I social sono uno strumento potentissimo e, se usati in modo scorretto o superficiale, possono avere conseguenze spiacevoli per usare un eufemismo.
I problemi principali sono due:
- i minori possono creare account senza la supervisione o il permesso dei genitori, correndo il rischio di imbattersi in situazioni che non sono in grado di gestire o capire totalmente;
- i genitori pubblicando fin da piccoli foto, video e aggiornamenti, non tutelano la privacy dei minori. Questo fenomeno prende il nome di “Sharenting”, ovvero sharing (condivisione) e parenting (genitorialità).
Le normative e le leggi di riferimento sono praticamente inesistenti o insufficienti a tutelare il minore. In Italia il divieto di iscriversi su Facebook, Instagram, Twitter, Snapchat e Whatsapp sussiste fino ai 13 anni, mentre tra i 13 e 14 anni serve la supervisione di genitori, in ottemperanza del General Data Protection Regulation (Gdpr), entrato in vigore nel 2018, che regolamenta il trattamento dei dati e il diritto alla privacy.
Ma viene rispettato nella realtà? Purtroppo no, la maggior parte delle iscrizioni vengono fatte senza dichiarare l’età reale e non vengono richiesti accertamenti sufficienti a “scoprire” la veridicità delle informazioni; in molti casi, addirittura, viene dichiarata un’età falsa con la presenza dei genitori.
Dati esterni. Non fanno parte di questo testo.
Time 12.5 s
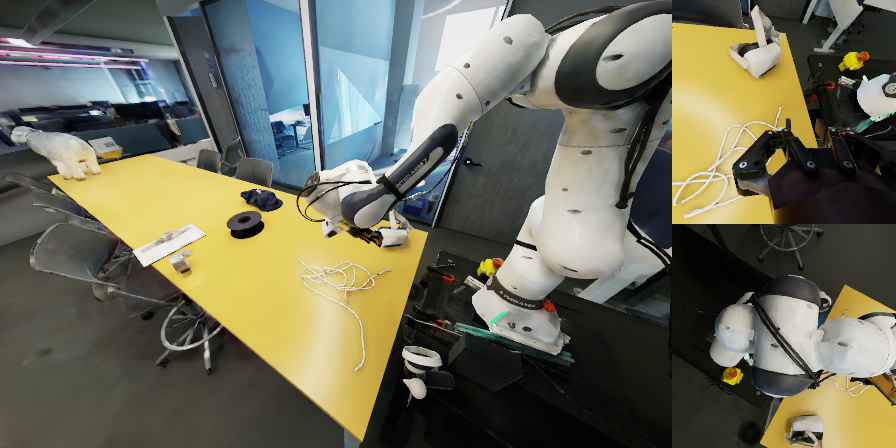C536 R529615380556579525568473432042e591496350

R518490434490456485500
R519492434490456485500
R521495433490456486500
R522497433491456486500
È vero che ormai, fin da piccoli, i bambini acquisiscono le abilità necessarie per l’utilizzo di smartphone e tablet, ma non conoscono realmente le potenzialità di questi strumenti e gli eventuali rischi. C’è da aggiungere che sulla stessa linea troviamo gli stessi genitori, i quali, vivendo online una vita simile a quella dei figli, sono inconsapevoli delle conseguenze delle loro azioni e incapaci di presentarsi come una guida.
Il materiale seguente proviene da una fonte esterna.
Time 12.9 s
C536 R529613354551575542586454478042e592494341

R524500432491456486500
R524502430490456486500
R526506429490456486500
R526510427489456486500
Ma quali sono questi rischi?
Si può parlare di rischi di contenuto, come l’esposizione a materiale razzista o che promuove disturbi alimentari o comportamenti autolesionisti. Ci sono i rischi di contatto, come l’addescamento online, la pedofilia virtuale e la pedopornografia. E, inoltre, sono possibili anche i rischi di comportamento, come il cyberbullismo o il sexting, che possono avere gravi conseguenze per la salute mentale e l’incolumità dei giovani.
Anche per lo “sharenting” non è prevista una legge specifica che regolamenti la condivisione delle fotografie dei figli, ma si fa riferimento alle regole generali sul diritto alla vita privata, alla tutela della propria immagine, ai doveri di protezione ed educazione che incombono sui genitori. Vista la mancanza di leggi chiave, la prima cosa da fare è educare digitalmente la generazione adulta.
Cosa si potrebbe ottenere?
- maggiore consapevolezza con conseguente diminuzione di foto condivise di minori sul web;
- comprensione da parte dei minori dei rischi dei social e della navigazione in rete.
Come si può fare?
- dialogando attivamente e costantemente, informandosi consapevolmente sulle competenze mediali: conoscere il mondo digitale e valutare in modo attivo e critico gli eventuali pericoli a cui si può incorrere;
- partecipando a confronti e a momenti informativi con persone esperte e preparate e/o con altri genitori.
L’obiettivo è diventare, per i ragazzi, un punto di riferimento a cui possono rivolgersi ogni qualvolta abbiano un problema legato al mondo digitale.
“Quando metti la tua vita online non c'è più via d'uscita.” - The Circle (Film 2017).